Country ETFs Breaking Long-term Support

On the other side of the ledger are a number of country ETFs that have recently violated long-term trendlines. Take Switzerland, for example. The iShares MSCI Switzerland ETF (EWL) has dropped below its secular up trendline that dates back to 2010. A declining KST is consistent with such action.

Chart 7: The iShares MSCI Switzerland ETF (EWL) is trading below its secular uptrend. Will EWL drop further?

The iShares MSCI Emerging Markets ETF (EEM), in Chart 8, has just violated its 2009-2022 up trendline. This event followed a false upside breakout in late 2020 . It represents a classic example of how whipsaws are followed by an above-average move in the opposite direction to the break.

Chart 8: A false breakout in the EEM could mean further weakness in emerging markets.

Chart 9 sports a nice up trendline for iShares MSCI Taiwan ETF (EWT), which turned back numerous declines prior to its September violation. It's obviously oversold on a short-term basis and likely to experience some digestion of recent losses. However, as long as it remains below the extended secular bear trendline, caution is appropriate.

Chart 9: iShares MSCI Taiwan ETF (EWT) is trading below its trendline (red line) and could move lower.

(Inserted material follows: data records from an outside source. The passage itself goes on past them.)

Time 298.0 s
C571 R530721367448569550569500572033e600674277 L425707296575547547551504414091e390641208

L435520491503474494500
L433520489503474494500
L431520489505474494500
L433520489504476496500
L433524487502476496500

Chart 10 shows the iShares MSCI Hong Kong ETF (EWH), which has violated a 23-year up trendline and completed a five-year broadening formation. Since the KST is not yet oversold, that break is likely to be valid.

Chart 10: iShares MSCI Hong Kong ETF (EWH) has completed a five-year broadening formation chart pattern and has broken below its long-term trendline. We could see further downside in this ETF.

Global Conditions Look Oversold

Several countries are not that far from an upside breakout should the primary trend revert to a bull. On the other hand, several country ETFs have already broken down in a major way. If the current global oversold conditions can generate a rally, many of these downside penetrations would turn out to be false, which itself would likely be followed by an above-average move on the upside. In the meantime, it's probably wiser to take a cautious stance, since the primary trend evidence is still negative and the downside breaks remain in force.


Good luck and good charting,

Martin J. Pring

The views expressed in this article are those of the author and do not necessarily reflect the position or opinion of Pring Turner Capital Groupof Walnut Creek or its affiliates.